地址是:https://github.com/Aqua-Dream/Tieba_Spider
============================================================================
让我稍微讲解下他的传入参数的过程跟方法:
先是作为启动的commands文件夹(跟spider文件夹同一级)里run.py文件:
import scrapy.commands.crawl as crawl
from scrapy.exceptions import UsageError
from scrapy.commands import ScrapyCommand
import config
import filter
class Command(crawl.Command):
def syntax(self):
return "<tieba_name> <database_name>"
def short_desc(self):
return "Crawl tieba"
def long_desc(self):
return "Crawl baidu tieba data to a MySQL database."
def add_options(self, parser):
ScrapyCommand.add_options(self, parser)
parser.add_option("-a", dest="spargs", action="append", default=[], metavar="NAME=VALUE",
help="set spider argument (may be repeated)")

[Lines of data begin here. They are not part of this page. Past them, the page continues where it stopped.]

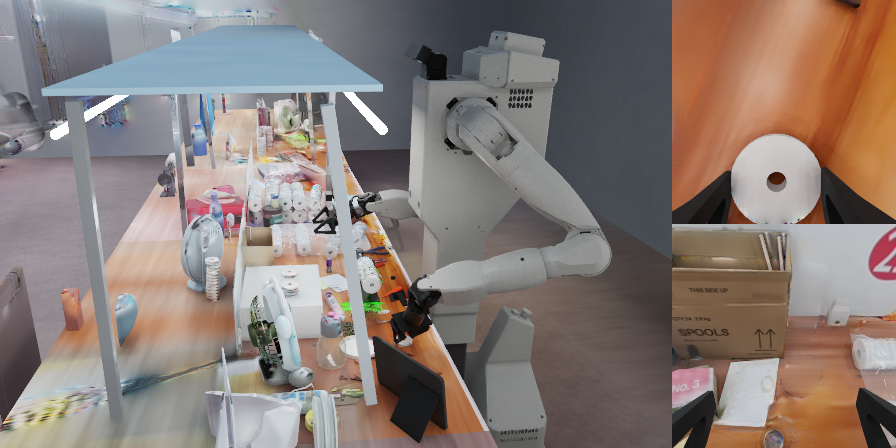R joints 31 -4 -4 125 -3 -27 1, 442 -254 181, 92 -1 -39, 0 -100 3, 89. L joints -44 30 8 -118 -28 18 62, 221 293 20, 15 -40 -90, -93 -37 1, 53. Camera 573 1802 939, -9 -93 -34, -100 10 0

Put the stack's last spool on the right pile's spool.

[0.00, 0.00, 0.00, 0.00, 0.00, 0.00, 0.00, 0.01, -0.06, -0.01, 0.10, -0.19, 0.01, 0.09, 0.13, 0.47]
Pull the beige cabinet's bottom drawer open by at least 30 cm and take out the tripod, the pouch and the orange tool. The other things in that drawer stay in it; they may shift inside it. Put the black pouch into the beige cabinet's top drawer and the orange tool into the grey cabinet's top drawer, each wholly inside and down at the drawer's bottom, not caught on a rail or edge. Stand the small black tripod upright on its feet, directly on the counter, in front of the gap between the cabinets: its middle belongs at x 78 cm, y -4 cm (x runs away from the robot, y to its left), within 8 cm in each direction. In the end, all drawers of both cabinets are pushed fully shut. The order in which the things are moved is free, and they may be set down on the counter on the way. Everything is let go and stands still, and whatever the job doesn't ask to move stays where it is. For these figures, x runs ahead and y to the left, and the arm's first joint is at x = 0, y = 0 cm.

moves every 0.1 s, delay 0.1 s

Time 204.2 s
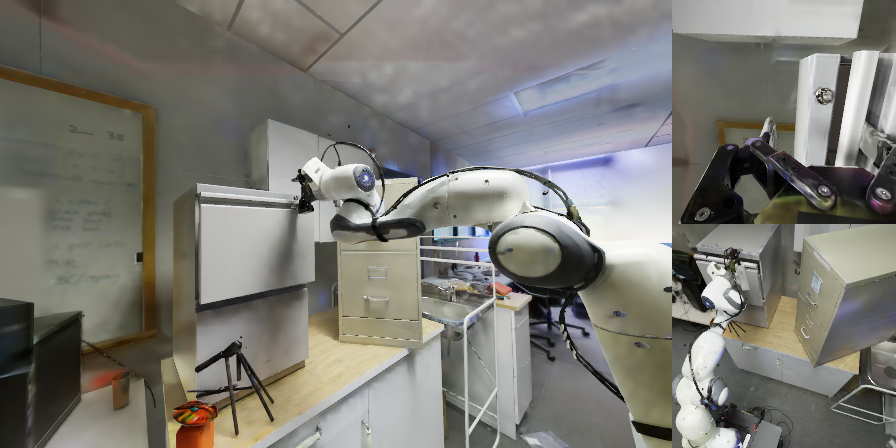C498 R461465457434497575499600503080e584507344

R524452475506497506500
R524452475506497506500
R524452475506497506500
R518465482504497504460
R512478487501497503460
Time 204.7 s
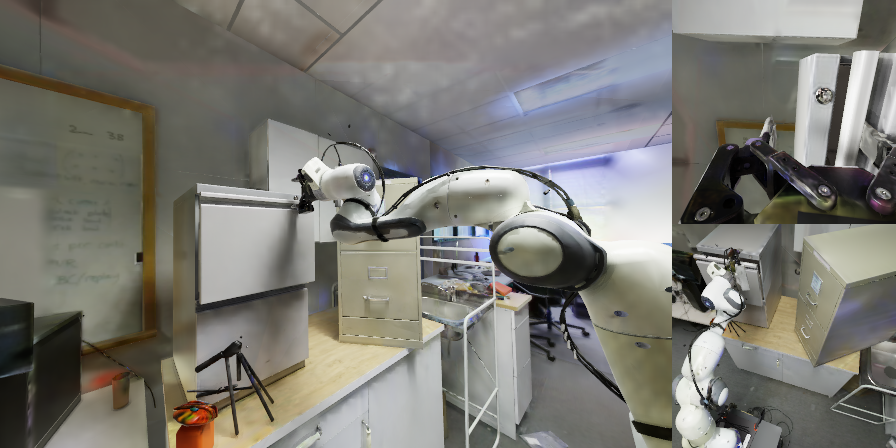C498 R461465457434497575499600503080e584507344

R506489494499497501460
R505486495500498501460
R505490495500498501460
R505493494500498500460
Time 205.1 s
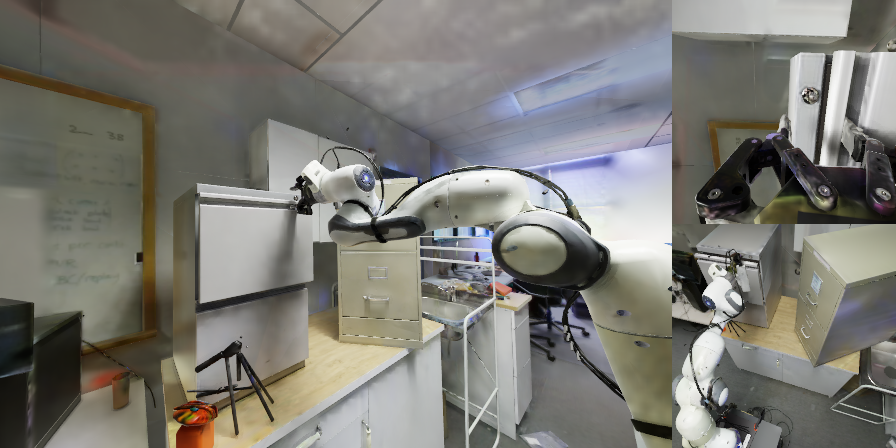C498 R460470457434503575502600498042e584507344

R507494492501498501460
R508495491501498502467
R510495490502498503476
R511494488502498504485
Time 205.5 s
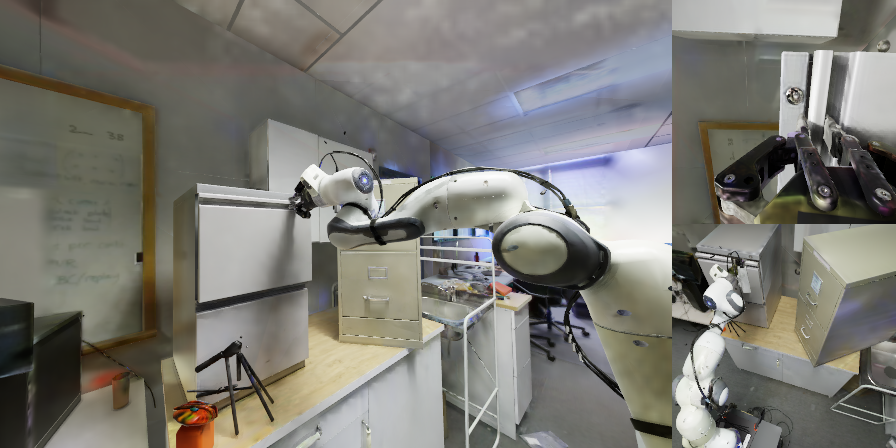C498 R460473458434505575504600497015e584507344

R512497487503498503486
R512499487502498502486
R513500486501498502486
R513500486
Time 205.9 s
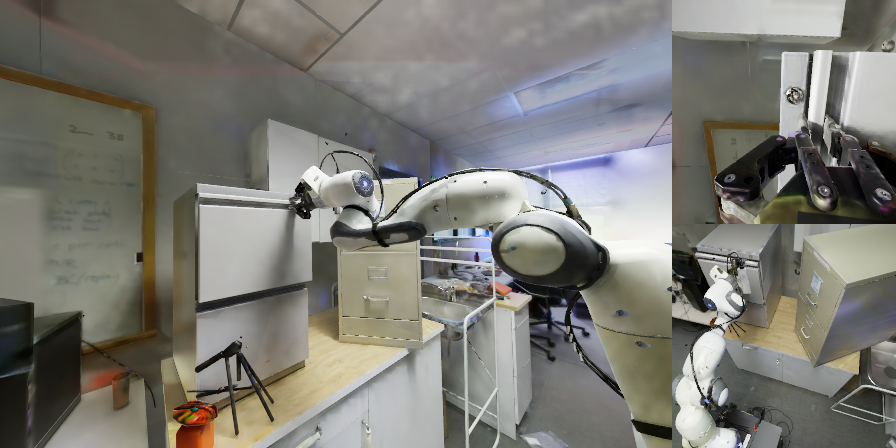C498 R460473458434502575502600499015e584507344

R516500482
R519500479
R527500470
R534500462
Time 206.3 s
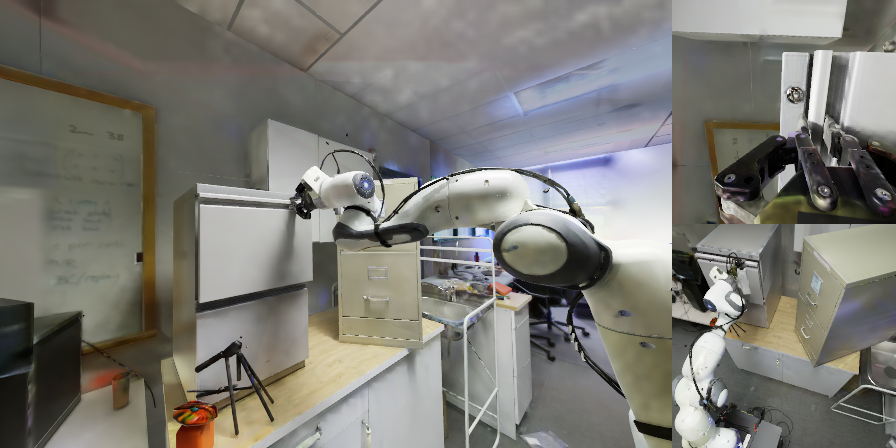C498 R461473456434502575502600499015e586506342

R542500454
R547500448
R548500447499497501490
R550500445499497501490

parser.add_option("-o", "--output", metavar="FILE",
help="dump scraped items into FILE (use - for stdout)")
parser.add_option("-t", "--output-format", metavar="FORMAT",
help="format to use for dumping items with -o")

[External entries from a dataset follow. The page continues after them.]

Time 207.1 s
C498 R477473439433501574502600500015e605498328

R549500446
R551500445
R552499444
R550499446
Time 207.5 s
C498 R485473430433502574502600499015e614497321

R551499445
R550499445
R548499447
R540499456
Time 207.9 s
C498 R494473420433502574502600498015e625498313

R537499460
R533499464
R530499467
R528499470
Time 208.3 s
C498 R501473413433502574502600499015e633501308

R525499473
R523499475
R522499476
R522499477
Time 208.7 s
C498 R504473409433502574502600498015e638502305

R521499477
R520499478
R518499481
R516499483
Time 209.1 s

parser.add_option("-p", "--pages", nargs = 2, type="int", dest="pages", default=[],
help="set the range of pages you want to crawl")
parser.add_option("-g", "--good", action="store_true", dest="good_only", default=False,
help="only crawl good threads and their posts and comments")

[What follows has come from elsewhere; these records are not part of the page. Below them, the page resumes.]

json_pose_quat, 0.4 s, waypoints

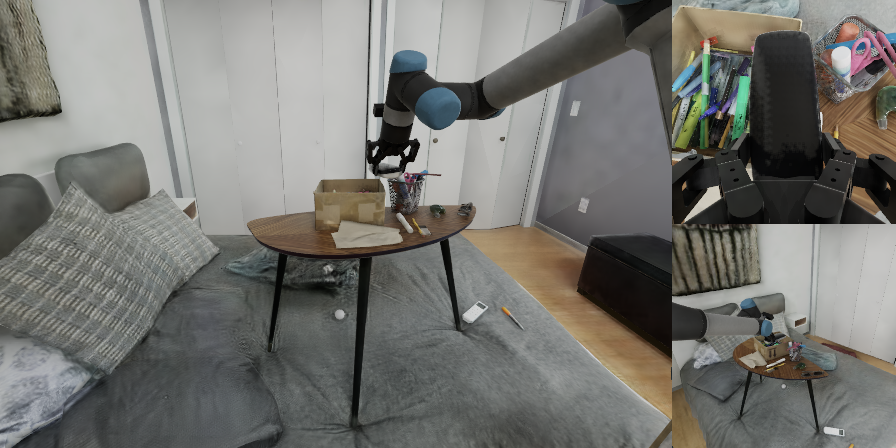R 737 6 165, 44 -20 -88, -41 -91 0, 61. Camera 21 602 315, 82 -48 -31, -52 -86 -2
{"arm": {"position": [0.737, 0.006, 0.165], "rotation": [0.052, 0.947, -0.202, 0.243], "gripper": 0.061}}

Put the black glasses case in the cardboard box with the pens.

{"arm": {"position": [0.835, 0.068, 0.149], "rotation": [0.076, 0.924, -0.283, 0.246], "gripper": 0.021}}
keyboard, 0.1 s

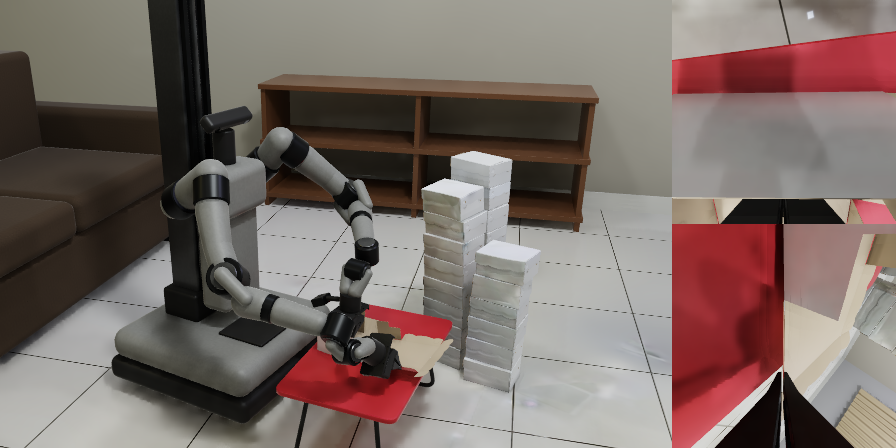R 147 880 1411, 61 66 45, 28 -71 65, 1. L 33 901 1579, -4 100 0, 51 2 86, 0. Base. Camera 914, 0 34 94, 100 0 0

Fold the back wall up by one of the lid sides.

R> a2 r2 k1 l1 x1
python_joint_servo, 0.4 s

parser.add_option("-f", "--filter", type="str", dest="filter", default="",
help='set function name in "filter.py" to filter threads')
parser.add_option("-s", "--see_lz", action="store_true", dest="see_lz", default=False,
help='enable "only see lz" mode')
def set_pages(self, pages):
if len(pages) == 0:
begin_page = 1
end_page = 999999
else:
begin_page = pages[0]
end_page = pages[1]
if begin_page <= 0:
raise UsageError("The number of begin page must not be less than 1!")
if begin_page > end_page:
raise UsageError("The number of end page must not be less than that of begin page!")
self.settings.set('BEGIN_PAGE', begin_page, priority='cmdline')
self.settings.set('END_PAGE', end_page, priority='cmdline')
def run(self, args, opts):
self.set_pages(opts.pages)
self.settings.set('GOOD_ONLY', opts.good_only)
self.settings.set('SEE_LZ', opts.see_lz)
if opts.filter:
try:
opts.filter = eval('filter.' + opts.filter)
except:
raise UsageError("Invalid filter function name!")
self.settings.set("FILTER", opts.filter)
cfg = config.config()
if len(args) >= 3:
raise UsageError("Too many arguments!")
for i in range(len(args)):
if isinstance(args[i], bytes):
args[i] = args[i].decode("utf8")
self.settings.set('MYSQL_HOST', cfg.config['MYSQL_HOST'])
self.settings.set('MYSQL_USER', cfg.config['MYSQL_USER'])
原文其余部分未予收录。